[ 
https://issues.apache.org/jira/browse/HBASE-29974?page=com.atlassian.jira.plugin.system.issuetabpanels:all-tabpanel
 ]

ASF GitHub Bot updated HBASE-29974:
-----------------------------------
    Labels: pull-request-available  (was: )

> Filter seek hints underutilized due to early circuit breaks in scan pipeline, 
> causing unnecessary cell-level iteration
> ----------------------------------------------------------------------------------------------------------------------
>
>                 Key: HBASE-29974
>                 URL: https://issues.apache.org/jira/browse/HBASE-29974
>             Project: HBase
>          Issue Type: Improvement
>          Components: Filters, Scanners
>    Affects Versions: 2.6.4, 2.5.13
>            Reporter: Shubham Roy
>            Assignee: Shubham Roy
>            Priority: Major
>              Labels: pull-request-available
>
> h1. Summary
> The filter seek-hint infrastructure (SEEK_NEXT_USING_HINT / getNextCellHint) 
> is only reachable through one narrow path in the scan pipeline.

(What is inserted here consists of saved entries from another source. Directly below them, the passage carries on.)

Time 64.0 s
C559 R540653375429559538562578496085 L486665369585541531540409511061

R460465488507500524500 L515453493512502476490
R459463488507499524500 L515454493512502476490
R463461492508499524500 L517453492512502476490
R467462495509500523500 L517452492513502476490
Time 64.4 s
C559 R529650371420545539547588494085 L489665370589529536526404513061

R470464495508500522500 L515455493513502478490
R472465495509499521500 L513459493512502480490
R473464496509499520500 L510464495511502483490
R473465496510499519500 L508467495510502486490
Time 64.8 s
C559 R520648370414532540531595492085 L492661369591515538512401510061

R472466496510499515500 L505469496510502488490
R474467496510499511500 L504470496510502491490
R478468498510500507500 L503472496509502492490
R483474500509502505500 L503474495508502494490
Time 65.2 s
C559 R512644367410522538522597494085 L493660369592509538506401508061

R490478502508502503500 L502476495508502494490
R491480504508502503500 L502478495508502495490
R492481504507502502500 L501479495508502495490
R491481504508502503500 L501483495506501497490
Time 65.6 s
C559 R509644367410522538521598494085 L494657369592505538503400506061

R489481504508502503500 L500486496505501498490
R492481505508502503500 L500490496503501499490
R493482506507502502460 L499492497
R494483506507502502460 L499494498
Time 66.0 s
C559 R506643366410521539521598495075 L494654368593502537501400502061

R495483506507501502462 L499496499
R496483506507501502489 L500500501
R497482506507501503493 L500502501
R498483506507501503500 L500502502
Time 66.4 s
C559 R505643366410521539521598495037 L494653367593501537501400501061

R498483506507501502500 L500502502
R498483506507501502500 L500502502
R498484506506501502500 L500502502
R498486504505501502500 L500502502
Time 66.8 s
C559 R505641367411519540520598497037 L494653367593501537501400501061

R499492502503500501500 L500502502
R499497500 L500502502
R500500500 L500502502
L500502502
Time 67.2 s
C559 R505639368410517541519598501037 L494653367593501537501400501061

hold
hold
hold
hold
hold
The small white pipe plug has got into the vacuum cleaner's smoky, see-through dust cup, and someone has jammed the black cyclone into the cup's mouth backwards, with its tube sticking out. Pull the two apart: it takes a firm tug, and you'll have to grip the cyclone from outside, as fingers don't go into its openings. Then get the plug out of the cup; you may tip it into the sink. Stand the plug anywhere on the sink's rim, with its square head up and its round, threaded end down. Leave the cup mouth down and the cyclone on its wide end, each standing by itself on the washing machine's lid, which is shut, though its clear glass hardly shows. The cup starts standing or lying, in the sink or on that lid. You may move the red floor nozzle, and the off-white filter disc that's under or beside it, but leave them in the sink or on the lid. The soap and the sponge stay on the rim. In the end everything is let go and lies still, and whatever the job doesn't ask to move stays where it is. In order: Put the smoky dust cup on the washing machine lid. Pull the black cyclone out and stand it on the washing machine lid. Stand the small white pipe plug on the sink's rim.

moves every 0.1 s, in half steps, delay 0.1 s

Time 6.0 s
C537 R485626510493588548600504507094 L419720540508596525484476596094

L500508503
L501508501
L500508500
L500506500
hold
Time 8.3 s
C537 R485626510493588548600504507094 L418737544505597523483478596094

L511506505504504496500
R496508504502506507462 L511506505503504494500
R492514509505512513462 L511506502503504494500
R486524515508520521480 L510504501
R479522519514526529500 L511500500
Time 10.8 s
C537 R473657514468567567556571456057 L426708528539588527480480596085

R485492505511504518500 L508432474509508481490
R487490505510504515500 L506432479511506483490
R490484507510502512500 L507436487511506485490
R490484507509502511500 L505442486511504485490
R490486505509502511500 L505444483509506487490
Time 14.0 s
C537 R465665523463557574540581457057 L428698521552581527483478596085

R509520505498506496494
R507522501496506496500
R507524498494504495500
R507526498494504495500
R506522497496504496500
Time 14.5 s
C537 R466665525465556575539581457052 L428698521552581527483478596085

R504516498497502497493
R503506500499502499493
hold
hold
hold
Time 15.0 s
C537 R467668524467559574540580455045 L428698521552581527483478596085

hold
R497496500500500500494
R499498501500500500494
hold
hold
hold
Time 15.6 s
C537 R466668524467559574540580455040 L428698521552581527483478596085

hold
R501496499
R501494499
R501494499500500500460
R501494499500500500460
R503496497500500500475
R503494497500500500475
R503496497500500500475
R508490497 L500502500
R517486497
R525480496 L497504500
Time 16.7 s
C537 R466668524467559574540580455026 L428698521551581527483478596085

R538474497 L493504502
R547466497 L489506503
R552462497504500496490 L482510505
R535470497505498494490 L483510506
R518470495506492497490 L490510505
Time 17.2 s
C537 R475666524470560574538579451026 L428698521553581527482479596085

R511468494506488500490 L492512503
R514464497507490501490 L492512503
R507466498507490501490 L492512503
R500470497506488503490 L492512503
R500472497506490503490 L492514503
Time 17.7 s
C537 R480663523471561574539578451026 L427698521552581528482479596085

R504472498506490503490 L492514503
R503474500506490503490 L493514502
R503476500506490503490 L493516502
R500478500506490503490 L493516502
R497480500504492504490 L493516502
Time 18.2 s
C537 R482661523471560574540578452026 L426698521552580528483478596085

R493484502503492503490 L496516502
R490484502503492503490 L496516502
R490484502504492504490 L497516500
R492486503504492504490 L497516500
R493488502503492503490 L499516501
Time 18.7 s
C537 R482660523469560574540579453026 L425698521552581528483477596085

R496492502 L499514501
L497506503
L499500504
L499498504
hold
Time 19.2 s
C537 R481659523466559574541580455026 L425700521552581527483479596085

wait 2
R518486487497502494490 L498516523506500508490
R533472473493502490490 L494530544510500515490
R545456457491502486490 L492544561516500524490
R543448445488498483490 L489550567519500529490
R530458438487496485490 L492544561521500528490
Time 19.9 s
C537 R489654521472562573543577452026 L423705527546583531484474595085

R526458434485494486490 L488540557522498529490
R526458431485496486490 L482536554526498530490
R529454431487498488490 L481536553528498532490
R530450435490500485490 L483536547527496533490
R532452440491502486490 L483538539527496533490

Multiple 
> earlier circuit breaks — time range mismatch, column mismatch, version 
> exhaustion, and filterRowKey rejection — all short-circuit before the filter 
> is consulted, forcing the scanner to advance one cell at a time even when the 
> filter could provide a large forward jump.
> h1. Background
> HBase's filter API supports SEEK_NEXT_USING_HINT + getNextCellHint() to allow 
> a filter to tell the scanner "jump directly to this cell, skipping everything 
> in between." This is the most powerful skip primitive available. However, it 
> is only reachable via one path in matchColumn:
> {code:java}
> // All three must pass for filterCell to be reached:
> tr.compare(timestamp) == 0       // time range gate
> columns.checkColumn() == INCLUDE  // column gate
> columns.checkVersions() == INCLUDE* // version gate
> → filter.filterCell(cell)         // only here can SEEK_NEXT_USING_HINT be 
> returned
> {code}
> Every other code path bypasses filterCell entirely.
> h1. Problem
> h2. Problem 1 — Uninteresting rows (filterRowKey=true)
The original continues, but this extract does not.